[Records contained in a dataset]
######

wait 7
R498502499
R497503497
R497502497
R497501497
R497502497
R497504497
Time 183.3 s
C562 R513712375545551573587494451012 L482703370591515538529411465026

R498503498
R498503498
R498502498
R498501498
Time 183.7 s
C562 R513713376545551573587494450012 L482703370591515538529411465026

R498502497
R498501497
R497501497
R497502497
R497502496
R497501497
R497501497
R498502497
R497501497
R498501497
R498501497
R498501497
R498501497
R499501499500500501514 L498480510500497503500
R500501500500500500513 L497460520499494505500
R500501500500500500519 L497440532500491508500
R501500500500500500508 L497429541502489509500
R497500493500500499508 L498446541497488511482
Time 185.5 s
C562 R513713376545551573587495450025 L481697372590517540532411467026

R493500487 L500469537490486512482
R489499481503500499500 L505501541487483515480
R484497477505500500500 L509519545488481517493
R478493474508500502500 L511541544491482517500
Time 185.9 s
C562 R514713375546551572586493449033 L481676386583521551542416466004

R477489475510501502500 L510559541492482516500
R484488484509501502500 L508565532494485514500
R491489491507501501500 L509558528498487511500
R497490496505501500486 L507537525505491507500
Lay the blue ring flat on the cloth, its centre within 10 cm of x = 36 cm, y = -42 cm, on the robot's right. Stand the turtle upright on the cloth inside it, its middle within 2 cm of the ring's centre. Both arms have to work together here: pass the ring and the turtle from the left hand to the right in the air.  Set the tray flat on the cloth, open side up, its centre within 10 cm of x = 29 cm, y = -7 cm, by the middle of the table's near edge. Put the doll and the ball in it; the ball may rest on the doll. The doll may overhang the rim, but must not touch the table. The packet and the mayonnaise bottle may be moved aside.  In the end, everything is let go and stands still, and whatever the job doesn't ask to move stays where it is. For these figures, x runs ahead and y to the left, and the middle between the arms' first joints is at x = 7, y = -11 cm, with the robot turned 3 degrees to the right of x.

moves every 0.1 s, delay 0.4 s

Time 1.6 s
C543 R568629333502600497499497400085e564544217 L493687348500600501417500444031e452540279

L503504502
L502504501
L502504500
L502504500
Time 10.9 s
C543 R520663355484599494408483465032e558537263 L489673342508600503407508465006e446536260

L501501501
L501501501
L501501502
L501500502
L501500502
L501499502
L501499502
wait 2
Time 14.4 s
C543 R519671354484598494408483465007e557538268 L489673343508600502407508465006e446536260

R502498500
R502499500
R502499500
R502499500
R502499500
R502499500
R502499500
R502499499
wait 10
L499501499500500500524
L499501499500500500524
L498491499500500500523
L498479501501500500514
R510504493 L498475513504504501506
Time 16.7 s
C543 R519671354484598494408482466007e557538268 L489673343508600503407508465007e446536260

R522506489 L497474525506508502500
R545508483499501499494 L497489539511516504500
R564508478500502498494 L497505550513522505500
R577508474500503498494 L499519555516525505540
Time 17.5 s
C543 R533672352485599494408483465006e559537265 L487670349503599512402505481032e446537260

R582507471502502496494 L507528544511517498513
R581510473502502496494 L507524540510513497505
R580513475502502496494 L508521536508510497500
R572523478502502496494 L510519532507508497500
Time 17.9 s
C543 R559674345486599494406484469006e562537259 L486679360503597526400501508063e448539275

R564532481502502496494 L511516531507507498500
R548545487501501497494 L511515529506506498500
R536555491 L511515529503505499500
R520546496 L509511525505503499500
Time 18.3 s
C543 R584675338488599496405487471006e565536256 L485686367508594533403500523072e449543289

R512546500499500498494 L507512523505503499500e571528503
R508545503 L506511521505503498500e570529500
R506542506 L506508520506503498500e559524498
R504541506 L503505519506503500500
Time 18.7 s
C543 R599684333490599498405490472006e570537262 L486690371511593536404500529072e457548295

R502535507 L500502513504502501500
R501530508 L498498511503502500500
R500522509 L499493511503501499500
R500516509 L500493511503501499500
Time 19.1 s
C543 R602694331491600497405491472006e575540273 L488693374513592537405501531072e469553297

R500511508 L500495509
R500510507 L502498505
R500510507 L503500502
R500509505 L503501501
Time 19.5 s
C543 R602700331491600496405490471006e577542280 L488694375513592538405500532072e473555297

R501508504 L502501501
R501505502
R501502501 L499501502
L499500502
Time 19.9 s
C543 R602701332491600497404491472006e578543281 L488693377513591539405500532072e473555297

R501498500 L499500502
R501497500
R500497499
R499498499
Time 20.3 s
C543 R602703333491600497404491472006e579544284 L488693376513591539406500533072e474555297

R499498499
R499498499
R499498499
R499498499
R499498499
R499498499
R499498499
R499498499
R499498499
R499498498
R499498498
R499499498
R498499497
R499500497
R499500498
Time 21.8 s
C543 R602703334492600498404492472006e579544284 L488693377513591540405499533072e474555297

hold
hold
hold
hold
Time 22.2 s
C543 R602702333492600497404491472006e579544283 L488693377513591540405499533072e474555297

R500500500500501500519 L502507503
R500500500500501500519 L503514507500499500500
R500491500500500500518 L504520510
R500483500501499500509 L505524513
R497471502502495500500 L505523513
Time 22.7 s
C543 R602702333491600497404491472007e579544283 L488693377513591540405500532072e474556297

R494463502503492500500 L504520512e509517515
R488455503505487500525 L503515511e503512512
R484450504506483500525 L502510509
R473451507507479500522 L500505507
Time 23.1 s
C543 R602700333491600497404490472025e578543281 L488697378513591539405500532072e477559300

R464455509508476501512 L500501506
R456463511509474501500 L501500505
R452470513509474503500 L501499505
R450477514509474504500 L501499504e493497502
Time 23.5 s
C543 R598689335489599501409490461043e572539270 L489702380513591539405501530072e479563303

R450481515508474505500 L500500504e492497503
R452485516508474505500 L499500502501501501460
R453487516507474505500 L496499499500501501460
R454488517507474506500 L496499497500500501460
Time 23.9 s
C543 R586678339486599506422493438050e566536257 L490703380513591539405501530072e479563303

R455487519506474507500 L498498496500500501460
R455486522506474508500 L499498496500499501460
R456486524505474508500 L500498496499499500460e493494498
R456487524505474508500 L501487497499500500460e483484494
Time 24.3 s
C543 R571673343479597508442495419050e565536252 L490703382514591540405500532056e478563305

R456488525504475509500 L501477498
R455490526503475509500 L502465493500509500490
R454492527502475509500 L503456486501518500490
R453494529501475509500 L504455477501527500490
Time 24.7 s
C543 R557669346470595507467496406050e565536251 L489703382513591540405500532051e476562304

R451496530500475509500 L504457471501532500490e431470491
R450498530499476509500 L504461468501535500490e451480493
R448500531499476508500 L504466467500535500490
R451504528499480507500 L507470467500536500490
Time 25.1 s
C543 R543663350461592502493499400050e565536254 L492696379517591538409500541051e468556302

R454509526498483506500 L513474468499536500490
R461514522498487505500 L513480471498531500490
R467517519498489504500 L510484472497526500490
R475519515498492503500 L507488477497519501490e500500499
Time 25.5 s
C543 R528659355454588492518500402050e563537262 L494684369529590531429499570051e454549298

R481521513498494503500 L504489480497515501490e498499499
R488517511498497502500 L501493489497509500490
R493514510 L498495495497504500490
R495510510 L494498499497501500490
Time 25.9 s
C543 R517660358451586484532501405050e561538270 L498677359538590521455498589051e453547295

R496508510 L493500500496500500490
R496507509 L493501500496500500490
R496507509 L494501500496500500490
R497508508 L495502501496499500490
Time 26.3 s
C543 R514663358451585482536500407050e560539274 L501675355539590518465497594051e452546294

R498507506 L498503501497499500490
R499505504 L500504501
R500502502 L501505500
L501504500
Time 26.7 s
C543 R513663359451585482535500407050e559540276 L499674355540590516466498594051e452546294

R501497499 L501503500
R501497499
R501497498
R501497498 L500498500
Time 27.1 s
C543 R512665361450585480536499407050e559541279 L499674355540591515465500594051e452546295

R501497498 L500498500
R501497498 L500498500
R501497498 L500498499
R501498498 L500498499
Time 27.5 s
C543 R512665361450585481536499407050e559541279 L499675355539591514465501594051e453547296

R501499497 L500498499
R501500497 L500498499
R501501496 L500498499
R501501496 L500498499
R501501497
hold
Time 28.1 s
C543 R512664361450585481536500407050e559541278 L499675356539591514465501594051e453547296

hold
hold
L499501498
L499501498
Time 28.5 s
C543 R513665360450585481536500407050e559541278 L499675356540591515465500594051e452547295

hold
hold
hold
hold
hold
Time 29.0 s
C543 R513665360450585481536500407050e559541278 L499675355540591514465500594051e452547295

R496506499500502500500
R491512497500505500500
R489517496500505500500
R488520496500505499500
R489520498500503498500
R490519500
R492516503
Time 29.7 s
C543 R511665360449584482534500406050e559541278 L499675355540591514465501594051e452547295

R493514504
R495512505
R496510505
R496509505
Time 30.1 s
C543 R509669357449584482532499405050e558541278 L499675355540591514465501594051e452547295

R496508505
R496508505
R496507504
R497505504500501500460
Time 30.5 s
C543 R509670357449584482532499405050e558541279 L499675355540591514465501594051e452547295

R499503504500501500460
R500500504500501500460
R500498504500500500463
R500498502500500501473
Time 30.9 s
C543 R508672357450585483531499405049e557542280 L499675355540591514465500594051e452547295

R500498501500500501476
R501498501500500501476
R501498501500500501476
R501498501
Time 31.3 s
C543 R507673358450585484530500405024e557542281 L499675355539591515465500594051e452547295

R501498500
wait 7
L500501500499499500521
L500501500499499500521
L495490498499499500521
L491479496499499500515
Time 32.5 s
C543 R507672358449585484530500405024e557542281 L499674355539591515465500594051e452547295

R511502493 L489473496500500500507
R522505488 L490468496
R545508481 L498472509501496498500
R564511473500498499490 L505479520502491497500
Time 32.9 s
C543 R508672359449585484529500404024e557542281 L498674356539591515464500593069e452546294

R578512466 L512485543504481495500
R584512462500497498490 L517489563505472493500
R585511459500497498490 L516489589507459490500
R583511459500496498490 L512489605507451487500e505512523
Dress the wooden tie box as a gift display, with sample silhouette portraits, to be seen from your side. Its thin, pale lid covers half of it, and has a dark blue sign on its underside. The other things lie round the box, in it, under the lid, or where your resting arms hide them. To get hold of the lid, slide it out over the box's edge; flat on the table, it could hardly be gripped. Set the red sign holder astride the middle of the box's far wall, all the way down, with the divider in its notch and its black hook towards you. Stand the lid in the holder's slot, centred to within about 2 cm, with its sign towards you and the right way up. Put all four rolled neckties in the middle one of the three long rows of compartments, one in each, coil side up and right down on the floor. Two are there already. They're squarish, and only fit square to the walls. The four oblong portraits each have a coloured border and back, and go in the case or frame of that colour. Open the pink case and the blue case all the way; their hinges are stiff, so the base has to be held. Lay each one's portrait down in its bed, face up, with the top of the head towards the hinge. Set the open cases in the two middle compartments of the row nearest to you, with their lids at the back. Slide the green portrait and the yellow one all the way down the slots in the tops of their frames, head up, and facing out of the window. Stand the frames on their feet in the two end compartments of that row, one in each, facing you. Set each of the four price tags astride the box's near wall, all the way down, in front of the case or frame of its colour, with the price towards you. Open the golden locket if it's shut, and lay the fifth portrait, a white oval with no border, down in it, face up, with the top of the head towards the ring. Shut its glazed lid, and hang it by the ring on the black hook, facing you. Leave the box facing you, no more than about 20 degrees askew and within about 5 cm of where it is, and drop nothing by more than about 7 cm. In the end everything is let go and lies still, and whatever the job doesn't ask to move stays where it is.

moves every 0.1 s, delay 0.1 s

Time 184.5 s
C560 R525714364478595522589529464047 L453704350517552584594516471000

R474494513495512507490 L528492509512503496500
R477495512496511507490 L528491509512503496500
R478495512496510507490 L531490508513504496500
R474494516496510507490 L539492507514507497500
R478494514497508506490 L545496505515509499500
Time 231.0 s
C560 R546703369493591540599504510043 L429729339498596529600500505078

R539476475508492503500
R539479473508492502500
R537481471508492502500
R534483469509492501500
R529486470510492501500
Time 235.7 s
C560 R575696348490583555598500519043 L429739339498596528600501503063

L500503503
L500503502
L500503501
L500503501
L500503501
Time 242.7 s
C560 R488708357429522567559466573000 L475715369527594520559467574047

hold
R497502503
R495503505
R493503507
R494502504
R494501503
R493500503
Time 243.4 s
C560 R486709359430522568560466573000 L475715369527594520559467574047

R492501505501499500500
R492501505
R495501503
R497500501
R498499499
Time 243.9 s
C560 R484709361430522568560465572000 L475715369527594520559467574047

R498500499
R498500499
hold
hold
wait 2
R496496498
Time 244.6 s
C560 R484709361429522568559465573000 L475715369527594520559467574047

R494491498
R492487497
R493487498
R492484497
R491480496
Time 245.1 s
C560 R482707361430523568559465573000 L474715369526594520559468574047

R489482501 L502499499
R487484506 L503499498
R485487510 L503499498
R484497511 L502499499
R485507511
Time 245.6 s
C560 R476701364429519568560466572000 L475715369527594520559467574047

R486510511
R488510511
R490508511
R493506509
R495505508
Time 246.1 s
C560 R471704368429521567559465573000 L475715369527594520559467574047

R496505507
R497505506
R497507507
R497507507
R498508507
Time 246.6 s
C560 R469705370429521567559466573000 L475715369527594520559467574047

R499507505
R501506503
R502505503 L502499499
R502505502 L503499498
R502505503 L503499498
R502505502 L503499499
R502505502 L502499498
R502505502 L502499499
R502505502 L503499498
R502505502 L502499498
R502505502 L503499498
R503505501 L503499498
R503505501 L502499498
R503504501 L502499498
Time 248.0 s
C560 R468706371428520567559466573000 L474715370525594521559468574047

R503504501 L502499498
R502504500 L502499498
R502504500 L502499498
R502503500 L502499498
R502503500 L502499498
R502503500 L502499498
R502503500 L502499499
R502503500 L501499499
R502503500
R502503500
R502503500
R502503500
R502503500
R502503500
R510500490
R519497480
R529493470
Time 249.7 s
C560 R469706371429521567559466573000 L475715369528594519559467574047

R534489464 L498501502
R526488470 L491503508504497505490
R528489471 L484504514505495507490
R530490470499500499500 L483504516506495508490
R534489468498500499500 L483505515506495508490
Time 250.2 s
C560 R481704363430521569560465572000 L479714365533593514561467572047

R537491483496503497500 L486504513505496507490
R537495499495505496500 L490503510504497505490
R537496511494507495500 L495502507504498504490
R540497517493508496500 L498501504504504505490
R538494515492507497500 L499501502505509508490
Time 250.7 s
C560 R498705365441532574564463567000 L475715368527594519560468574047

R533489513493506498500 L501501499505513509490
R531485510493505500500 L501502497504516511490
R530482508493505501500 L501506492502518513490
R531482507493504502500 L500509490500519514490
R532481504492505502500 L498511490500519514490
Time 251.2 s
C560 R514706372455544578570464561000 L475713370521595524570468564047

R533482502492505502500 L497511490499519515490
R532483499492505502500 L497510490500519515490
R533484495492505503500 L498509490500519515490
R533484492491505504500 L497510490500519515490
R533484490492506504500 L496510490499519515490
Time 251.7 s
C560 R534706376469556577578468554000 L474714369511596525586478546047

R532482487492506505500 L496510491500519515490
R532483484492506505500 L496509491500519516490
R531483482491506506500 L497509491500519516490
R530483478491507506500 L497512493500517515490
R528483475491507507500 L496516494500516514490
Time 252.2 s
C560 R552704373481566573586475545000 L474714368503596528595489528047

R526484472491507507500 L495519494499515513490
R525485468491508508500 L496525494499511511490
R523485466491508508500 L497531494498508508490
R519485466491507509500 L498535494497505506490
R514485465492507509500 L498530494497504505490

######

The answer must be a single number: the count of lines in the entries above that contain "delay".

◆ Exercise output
2